Now, Grant works with The People’s Institute for Survival and Beyond. The organization “offers undoing racism workshops and try to give a well-rounded understanding of what racism is.”
Why Grant wanted to portray Agent Percy a very specific way
Grant left the set of NCIS: New Orleans in 2018, but her character is remembered by many. Grant told Essence she hoped Agent Percy could be a positive image for young black girls.
“Sonja Percy is a very strong, dynamic woman, and she’s not afraid to say what she thinks and stand for what she believes. I love how physical she is: She’s shooting and running and tackling just like the guys are,” she said.
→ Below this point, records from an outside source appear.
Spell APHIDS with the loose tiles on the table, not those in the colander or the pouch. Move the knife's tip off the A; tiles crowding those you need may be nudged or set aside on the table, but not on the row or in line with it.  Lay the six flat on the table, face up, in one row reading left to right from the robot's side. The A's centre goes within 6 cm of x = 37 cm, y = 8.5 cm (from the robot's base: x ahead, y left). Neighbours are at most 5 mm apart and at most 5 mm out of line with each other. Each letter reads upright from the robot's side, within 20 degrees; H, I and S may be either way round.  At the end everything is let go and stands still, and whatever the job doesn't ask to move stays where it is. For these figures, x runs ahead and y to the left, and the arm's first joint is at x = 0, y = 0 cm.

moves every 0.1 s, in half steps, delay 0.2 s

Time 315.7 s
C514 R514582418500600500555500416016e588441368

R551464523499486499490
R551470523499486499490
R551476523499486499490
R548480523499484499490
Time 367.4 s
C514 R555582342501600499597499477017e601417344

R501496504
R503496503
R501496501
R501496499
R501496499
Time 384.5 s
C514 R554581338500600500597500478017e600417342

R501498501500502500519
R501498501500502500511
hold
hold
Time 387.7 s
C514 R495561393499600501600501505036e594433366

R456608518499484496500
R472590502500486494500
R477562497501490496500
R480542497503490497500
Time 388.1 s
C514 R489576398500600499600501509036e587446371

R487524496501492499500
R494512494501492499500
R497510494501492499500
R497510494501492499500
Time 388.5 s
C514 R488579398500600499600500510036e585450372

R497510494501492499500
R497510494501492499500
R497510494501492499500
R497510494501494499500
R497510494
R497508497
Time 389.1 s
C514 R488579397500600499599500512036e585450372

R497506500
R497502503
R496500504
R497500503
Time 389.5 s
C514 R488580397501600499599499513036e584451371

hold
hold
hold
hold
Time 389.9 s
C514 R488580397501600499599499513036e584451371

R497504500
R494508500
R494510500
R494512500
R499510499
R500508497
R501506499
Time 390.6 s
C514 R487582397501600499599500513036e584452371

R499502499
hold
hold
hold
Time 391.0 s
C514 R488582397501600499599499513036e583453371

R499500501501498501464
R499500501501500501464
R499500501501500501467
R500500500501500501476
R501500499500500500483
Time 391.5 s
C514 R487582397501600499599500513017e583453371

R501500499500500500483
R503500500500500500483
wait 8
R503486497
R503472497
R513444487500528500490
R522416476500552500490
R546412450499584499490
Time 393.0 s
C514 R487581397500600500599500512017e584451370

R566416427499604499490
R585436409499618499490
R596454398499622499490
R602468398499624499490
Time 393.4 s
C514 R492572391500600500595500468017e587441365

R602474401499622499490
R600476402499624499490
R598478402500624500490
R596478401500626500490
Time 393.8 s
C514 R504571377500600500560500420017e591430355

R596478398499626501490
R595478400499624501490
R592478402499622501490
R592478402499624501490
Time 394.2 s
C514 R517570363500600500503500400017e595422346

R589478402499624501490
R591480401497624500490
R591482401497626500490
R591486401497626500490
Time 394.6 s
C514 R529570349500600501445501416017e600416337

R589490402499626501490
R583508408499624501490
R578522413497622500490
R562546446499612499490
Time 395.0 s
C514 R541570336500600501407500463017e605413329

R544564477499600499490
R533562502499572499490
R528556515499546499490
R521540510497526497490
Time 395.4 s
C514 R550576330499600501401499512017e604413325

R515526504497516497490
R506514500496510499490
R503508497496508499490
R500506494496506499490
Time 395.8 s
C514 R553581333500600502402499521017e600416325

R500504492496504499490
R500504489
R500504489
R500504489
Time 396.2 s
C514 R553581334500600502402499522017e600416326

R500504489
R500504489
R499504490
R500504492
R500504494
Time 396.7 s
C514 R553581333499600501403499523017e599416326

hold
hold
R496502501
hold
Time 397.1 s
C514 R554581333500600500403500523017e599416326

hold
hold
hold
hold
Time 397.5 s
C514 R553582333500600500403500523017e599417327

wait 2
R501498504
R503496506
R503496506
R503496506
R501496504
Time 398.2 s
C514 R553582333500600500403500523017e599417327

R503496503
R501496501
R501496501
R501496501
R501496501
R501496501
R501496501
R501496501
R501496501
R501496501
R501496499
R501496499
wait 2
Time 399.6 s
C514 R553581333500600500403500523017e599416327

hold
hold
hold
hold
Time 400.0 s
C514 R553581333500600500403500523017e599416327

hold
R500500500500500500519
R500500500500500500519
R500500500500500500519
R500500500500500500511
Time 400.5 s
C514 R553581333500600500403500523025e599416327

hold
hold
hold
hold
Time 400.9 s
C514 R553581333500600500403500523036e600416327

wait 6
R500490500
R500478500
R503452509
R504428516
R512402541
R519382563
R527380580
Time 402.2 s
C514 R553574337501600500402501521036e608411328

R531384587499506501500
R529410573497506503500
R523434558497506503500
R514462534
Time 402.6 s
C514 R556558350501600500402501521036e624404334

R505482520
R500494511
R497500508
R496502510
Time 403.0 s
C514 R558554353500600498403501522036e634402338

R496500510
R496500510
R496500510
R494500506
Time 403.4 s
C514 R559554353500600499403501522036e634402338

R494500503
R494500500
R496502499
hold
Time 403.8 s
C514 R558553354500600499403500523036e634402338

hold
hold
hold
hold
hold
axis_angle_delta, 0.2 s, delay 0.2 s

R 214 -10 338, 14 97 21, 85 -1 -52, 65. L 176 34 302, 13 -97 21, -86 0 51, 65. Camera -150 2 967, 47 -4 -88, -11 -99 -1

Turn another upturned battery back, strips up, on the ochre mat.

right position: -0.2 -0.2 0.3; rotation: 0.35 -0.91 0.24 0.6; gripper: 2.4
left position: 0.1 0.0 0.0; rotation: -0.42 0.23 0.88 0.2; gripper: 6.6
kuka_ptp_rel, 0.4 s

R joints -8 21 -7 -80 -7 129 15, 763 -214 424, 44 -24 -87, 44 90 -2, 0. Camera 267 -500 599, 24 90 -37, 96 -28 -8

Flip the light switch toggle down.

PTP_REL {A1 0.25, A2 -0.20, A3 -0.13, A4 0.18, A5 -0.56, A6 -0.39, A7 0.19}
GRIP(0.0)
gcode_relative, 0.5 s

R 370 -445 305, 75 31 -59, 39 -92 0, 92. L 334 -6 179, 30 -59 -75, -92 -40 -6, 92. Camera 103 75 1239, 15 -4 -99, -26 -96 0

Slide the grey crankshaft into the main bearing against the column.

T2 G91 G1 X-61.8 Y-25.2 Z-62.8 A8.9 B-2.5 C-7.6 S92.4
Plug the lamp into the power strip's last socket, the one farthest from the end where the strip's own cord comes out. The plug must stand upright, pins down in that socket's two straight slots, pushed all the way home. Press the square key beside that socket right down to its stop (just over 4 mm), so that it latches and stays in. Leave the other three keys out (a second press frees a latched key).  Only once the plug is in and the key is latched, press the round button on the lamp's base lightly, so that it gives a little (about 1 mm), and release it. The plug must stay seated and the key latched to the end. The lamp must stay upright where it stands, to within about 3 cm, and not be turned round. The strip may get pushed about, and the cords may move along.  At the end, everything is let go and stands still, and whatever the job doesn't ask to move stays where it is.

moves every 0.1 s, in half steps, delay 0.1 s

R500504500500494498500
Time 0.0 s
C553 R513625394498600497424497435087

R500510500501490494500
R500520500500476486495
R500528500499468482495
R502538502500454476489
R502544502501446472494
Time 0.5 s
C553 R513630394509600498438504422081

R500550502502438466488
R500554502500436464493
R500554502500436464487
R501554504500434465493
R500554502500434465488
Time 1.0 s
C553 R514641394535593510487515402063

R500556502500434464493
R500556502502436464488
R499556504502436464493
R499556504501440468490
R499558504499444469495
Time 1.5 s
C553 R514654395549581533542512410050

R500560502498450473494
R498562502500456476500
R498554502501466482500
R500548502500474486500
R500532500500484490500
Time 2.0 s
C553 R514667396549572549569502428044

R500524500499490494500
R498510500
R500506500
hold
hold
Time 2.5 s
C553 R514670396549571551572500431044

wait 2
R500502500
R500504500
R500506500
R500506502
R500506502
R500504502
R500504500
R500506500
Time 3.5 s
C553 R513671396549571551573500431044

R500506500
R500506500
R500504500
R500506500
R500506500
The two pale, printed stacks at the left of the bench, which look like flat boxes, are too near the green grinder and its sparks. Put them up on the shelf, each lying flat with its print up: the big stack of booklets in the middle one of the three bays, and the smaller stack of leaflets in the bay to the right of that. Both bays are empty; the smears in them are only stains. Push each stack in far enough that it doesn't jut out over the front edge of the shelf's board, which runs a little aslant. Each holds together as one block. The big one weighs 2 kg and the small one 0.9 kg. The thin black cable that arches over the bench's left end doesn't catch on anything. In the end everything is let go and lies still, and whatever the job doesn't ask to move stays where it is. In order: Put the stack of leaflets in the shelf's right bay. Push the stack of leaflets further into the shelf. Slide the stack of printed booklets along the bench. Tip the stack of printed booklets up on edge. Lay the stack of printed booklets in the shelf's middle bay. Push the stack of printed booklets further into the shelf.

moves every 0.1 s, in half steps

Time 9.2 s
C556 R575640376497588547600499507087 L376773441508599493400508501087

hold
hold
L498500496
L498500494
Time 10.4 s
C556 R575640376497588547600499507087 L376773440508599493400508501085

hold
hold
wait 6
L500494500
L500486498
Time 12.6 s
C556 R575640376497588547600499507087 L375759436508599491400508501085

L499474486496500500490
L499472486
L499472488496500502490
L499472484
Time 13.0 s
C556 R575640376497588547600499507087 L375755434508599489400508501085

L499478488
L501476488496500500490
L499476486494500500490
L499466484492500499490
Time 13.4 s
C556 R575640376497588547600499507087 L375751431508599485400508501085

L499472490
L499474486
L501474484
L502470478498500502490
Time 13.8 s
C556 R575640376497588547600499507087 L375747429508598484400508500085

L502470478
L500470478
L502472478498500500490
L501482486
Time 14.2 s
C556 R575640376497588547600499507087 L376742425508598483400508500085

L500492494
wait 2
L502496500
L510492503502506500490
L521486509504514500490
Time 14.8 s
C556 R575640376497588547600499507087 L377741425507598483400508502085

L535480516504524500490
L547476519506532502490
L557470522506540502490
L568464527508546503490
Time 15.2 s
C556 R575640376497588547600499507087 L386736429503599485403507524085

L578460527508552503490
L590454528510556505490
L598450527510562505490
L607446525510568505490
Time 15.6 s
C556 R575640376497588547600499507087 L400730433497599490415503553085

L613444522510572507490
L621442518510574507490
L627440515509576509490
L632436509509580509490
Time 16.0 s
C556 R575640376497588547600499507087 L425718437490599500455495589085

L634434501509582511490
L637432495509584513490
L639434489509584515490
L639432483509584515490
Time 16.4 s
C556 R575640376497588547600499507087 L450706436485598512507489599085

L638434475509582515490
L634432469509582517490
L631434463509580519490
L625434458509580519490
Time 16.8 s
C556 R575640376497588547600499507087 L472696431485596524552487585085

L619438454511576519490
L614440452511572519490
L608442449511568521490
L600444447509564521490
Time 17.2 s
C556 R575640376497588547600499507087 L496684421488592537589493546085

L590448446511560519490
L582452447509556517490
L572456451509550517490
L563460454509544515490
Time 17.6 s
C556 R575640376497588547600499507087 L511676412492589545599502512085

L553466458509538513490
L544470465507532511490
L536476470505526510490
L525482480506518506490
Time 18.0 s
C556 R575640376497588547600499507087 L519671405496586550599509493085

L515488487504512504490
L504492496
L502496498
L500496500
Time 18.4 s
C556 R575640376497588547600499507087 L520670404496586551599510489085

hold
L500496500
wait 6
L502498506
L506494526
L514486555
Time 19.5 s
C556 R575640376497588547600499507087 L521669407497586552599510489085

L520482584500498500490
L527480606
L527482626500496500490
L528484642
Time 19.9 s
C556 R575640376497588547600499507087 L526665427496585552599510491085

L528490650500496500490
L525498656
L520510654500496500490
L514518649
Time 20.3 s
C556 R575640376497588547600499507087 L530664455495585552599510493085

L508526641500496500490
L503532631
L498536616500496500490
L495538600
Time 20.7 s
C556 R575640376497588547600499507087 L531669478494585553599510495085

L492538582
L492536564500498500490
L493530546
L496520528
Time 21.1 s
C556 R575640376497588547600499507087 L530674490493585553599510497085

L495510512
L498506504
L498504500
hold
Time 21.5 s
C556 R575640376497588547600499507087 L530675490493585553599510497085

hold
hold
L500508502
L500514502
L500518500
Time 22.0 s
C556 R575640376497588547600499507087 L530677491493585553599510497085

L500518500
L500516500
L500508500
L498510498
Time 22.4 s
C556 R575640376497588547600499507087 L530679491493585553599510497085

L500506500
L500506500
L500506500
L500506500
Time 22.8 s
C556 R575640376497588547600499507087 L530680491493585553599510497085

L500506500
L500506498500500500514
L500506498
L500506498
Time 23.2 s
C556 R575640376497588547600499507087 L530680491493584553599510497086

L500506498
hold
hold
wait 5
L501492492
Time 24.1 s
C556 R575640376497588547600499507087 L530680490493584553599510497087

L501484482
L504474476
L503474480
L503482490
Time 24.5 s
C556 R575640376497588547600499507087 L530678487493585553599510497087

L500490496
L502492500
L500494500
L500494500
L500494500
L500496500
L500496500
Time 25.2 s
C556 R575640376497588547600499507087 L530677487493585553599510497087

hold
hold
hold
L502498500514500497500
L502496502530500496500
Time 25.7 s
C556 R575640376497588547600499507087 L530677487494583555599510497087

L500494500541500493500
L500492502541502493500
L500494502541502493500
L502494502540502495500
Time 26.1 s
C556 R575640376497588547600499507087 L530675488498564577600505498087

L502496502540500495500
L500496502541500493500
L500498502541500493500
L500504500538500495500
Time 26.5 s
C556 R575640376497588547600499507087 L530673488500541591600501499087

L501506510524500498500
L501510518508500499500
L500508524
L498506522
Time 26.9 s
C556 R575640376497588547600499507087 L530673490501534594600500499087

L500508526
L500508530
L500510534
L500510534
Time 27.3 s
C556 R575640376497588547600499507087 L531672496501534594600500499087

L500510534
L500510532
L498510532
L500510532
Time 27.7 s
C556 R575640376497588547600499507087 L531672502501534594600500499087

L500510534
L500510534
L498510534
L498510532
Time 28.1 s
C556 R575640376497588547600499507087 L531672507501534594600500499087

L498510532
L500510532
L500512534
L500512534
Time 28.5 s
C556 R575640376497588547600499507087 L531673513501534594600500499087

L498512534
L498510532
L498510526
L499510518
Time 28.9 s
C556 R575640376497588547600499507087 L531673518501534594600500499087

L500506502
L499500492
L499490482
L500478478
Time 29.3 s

“I hope to be one of those many images for this generation to see on television, kicking butt and taking names. I’m not the Black character, but I’m a human being, and I’m just as dynamic as the people I share the screen with.”
Fans miss Agent Percy on NCIS: New Orleans. However, the star is on a bigger mission: spread positivity, self-acceptance, and inclusivity for women of color everywhere.